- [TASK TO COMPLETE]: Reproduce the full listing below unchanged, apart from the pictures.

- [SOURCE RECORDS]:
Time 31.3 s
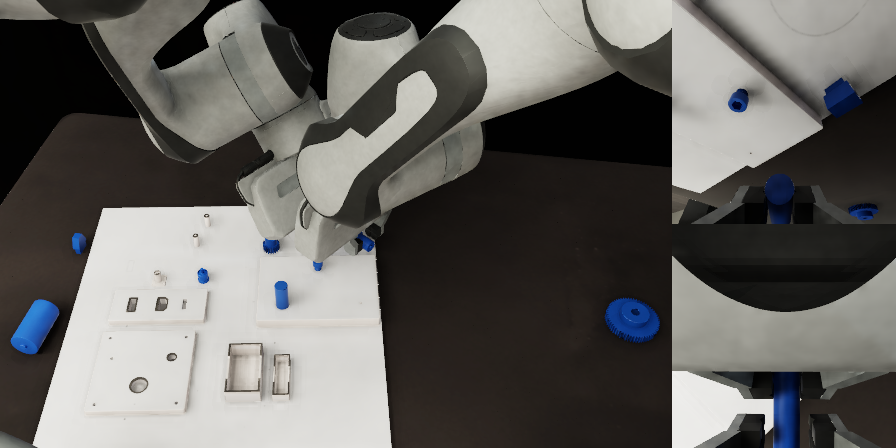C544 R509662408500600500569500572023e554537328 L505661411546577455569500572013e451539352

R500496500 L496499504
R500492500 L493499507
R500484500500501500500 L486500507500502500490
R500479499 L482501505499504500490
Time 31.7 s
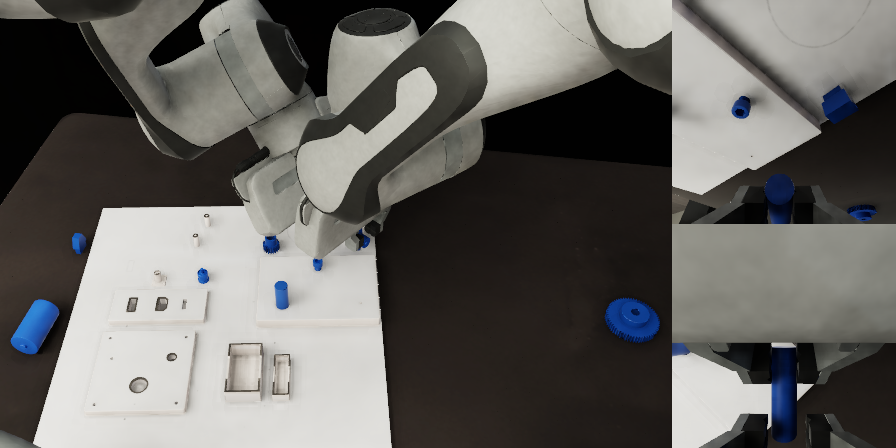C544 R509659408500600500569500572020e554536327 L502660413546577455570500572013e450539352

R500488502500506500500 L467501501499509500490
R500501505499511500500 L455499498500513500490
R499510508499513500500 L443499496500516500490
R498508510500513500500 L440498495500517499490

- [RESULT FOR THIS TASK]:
Time 31.3 s
C544 R509662408500600500569500572023e554537328 L505661411546577455569500572013e451539352

R500496500 L496499504
R500492500 L493499507
R500484500500501500500 L486500507500502500490
R500479499 L482501505499504500490
Time 31.7 s
C544 R509659408500600500569500572020e554536327 L502660413546577455570500572013e450539352

R500488502500506500500 L467501501499509500490
R500501505499511500500 L455499498500513500490
R499510508499513500500 L443499496500516500490
R498508510500513500500 L440498495500517499490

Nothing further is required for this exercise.